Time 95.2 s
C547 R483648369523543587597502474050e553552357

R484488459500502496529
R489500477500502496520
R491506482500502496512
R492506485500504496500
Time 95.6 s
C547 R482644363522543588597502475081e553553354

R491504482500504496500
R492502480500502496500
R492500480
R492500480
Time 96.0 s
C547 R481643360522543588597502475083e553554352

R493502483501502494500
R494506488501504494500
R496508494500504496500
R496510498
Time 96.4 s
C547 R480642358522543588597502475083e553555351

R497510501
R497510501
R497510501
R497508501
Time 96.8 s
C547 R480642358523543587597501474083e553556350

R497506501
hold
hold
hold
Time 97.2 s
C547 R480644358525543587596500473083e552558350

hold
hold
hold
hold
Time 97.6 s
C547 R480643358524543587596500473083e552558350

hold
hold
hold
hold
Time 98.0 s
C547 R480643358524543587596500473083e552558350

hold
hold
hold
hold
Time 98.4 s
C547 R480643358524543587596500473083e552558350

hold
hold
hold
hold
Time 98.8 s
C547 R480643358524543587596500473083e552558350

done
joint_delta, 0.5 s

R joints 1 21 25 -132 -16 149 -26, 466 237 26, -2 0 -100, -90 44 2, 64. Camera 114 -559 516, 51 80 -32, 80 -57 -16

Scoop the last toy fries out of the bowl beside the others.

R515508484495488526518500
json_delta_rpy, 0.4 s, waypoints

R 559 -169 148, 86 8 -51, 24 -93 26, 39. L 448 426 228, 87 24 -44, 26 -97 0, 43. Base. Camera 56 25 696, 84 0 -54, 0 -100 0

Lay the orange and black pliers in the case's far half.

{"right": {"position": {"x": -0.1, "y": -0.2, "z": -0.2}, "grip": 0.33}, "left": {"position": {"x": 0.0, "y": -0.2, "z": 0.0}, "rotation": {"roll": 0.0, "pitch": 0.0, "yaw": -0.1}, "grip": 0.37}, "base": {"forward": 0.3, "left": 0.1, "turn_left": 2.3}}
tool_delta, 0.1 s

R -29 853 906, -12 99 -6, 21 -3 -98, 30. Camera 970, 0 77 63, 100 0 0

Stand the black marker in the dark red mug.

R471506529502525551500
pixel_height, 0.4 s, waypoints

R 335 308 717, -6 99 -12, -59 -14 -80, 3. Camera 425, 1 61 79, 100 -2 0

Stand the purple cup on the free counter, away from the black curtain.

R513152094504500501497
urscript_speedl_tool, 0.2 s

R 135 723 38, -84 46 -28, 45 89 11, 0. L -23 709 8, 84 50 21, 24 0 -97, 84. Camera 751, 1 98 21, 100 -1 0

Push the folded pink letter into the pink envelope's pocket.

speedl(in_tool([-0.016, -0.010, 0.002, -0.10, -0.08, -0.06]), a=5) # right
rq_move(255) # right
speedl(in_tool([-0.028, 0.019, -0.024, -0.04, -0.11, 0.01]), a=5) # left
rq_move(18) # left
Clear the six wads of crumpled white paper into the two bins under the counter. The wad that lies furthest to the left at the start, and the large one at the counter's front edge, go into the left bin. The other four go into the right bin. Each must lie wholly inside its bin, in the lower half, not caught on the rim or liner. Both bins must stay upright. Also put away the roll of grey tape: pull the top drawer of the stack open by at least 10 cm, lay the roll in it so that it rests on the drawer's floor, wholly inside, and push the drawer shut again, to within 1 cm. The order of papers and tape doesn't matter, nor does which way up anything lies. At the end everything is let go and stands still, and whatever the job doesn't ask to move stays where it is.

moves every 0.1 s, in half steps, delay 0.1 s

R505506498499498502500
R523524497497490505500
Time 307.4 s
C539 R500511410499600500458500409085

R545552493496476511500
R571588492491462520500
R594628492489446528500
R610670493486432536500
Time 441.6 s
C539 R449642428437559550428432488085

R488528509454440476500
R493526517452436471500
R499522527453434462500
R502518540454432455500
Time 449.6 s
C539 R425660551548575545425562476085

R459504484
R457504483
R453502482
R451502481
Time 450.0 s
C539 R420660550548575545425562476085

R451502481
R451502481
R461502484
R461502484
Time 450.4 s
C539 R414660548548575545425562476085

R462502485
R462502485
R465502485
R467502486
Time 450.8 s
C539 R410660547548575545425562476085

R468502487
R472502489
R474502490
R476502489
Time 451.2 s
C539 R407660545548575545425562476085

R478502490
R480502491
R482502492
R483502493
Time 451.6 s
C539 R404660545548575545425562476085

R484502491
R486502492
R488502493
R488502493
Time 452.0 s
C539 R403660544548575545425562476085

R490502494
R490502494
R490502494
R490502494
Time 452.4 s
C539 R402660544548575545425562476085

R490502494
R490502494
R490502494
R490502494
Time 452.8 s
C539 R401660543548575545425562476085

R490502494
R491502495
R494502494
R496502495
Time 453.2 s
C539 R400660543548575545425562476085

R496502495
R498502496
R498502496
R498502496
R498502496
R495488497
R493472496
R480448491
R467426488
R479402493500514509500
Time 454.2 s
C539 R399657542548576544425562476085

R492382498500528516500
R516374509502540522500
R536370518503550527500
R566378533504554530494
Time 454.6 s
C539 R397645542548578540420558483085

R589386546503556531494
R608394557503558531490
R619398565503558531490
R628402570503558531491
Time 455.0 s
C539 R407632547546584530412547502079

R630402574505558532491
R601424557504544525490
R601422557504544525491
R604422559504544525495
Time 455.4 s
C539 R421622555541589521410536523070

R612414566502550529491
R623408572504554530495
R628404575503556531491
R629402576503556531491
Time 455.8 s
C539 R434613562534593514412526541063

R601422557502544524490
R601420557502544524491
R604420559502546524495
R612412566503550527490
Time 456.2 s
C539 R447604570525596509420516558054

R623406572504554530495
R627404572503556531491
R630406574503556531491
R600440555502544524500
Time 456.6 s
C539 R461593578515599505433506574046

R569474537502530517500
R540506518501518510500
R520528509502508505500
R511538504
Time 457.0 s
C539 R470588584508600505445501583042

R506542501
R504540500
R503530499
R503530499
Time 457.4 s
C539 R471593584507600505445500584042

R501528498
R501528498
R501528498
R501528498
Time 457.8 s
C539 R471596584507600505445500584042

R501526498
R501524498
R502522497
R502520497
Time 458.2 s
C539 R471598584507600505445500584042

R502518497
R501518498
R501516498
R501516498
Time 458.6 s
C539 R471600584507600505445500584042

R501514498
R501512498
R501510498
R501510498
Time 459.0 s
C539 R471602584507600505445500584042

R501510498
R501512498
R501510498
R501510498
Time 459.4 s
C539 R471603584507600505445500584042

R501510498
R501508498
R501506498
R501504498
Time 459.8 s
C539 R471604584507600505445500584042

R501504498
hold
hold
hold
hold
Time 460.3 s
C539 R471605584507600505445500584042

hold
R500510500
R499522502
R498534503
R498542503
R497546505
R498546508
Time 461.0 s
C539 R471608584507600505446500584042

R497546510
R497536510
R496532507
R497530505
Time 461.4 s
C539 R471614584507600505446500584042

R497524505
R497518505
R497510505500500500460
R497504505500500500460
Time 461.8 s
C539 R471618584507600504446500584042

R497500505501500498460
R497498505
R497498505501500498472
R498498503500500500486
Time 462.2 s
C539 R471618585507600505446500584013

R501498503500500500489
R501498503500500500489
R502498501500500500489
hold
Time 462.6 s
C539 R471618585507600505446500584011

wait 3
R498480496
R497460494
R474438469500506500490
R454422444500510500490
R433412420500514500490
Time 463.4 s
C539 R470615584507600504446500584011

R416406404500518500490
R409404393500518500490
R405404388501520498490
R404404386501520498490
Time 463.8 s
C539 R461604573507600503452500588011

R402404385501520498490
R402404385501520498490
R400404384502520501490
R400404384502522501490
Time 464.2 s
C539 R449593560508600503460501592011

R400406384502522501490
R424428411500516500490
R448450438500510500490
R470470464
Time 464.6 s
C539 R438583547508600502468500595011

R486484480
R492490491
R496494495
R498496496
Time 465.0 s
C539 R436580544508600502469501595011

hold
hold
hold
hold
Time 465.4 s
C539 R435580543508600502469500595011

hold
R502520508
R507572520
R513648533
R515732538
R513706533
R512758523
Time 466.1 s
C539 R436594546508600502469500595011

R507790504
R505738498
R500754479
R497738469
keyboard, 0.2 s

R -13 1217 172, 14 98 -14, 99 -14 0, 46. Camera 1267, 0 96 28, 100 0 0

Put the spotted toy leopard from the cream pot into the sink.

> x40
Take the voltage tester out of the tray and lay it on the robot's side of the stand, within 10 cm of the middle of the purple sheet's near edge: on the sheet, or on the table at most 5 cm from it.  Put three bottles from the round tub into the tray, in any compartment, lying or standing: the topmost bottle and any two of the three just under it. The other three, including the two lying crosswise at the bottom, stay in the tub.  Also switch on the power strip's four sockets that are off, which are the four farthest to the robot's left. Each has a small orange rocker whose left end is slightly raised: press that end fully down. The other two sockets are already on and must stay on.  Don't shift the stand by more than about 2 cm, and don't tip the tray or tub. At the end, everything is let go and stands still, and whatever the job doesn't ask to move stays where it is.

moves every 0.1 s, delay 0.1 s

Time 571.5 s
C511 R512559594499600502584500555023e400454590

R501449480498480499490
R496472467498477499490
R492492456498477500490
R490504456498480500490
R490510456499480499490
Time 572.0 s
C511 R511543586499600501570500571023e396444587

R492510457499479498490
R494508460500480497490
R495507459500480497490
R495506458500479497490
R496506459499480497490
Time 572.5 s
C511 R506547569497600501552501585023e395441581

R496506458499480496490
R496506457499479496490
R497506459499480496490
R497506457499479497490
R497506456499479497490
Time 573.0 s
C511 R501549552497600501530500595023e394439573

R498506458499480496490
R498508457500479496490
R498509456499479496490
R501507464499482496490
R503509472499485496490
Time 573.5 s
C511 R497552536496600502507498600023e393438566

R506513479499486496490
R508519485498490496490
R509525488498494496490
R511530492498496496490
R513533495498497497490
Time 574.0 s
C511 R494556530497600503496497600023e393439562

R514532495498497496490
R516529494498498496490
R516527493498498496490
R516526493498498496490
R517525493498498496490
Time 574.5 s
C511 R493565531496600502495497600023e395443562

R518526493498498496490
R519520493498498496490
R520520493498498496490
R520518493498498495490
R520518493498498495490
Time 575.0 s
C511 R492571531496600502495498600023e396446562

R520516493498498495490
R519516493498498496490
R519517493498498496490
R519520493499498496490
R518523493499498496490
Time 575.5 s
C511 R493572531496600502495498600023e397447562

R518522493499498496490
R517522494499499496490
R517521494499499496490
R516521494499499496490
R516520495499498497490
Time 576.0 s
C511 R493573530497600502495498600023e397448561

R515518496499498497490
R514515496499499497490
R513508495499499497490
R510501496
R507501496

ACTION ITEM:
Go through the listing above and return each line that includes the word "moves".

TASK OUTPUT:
moves every 0.1 s, in half steps, delay 0.1 s
moves every 0.1 s, delay 0.1 s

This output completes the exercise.